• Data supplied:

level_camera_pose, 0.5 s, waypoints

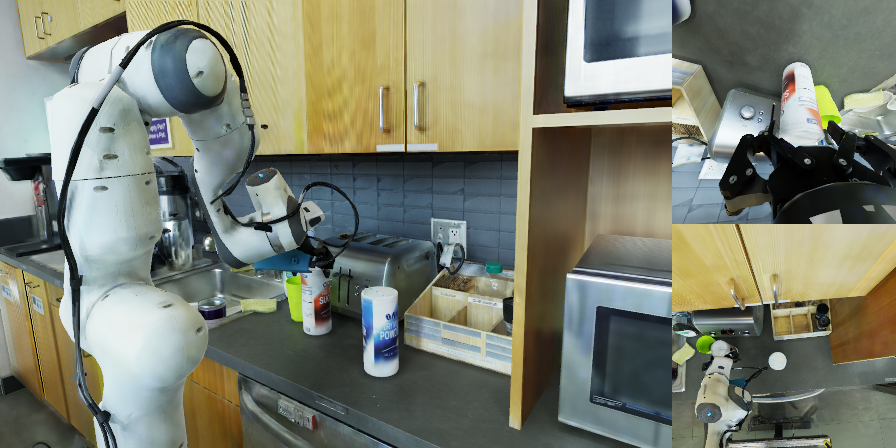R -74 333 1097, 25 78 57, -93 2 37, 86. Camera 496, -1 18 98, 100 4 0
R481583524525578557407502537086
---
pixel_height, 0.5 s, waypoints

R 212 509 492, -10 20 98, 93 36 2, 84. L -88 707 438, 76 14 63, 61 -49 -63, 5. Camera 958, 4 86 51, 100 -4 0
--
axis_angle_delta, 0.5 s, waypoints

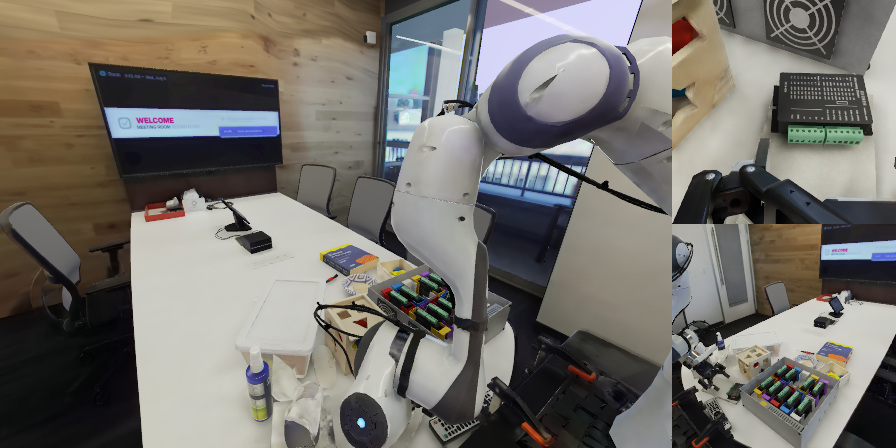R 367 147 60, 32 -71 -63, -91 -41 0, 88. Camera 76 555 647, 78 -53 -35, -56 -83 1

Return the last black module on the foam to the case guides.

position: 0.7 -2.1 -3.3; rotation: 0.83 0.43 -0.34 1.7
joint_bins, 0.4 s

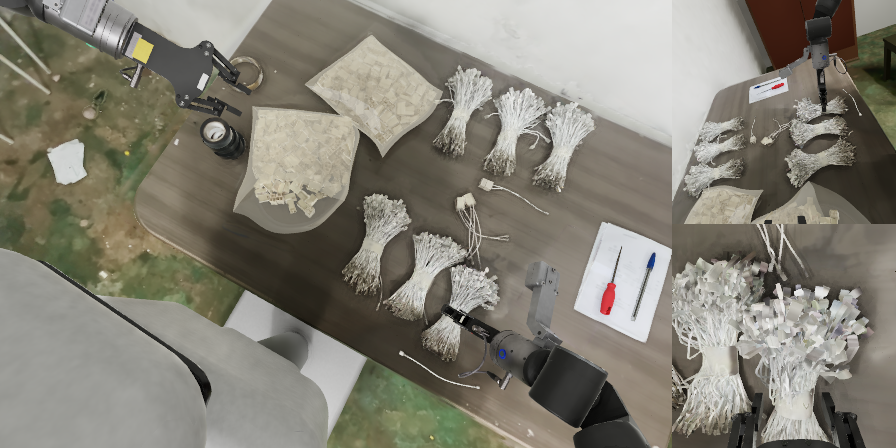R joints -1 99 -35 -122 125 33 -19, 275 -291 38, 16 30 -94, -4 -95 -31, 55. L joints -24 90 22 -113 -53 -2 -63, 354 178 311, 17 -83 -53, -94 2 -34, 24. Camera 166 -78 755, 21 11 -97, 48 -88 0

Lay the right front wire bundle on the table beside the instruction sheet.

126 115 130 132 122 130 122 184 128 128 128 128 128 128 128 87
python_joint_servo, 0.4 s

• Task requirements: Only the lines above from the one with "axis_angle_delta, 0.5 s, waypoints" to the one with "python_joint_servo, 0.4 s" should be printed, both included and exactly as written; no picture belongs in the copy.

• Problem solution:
axis_angle_delta, 0.5 s, waypoints

R 367 147 60, 32 -71 -63, -91 -41 0, 88. Camera 76 555 647, 78 -53 -35, -56 -83 1

Return the last black module on the foam to the case guides.

position: 0.7 -2.1 -3.3; rotation: 0.83 0.43 -0.34 1.7
joint_bins, 0.4 s

R joints -1 99 -35 -122 125 33 -19, 275 -291 38, 16 30 -94, -4 -95 -31, 55. L joints -24 90 22 -113 -53 -2 -63, 354 178 311, 17 -83 -53, -94 2 -34, 24. Camera 166 -78 755, 21 11 -97, 48 -88 0

Lay the right front wire bundle on the table beside the instruction sheet.

126 115 130 132 122 130 122 184 128 128 128 128 128 128 128 87
python_joint_servo, 0.4 s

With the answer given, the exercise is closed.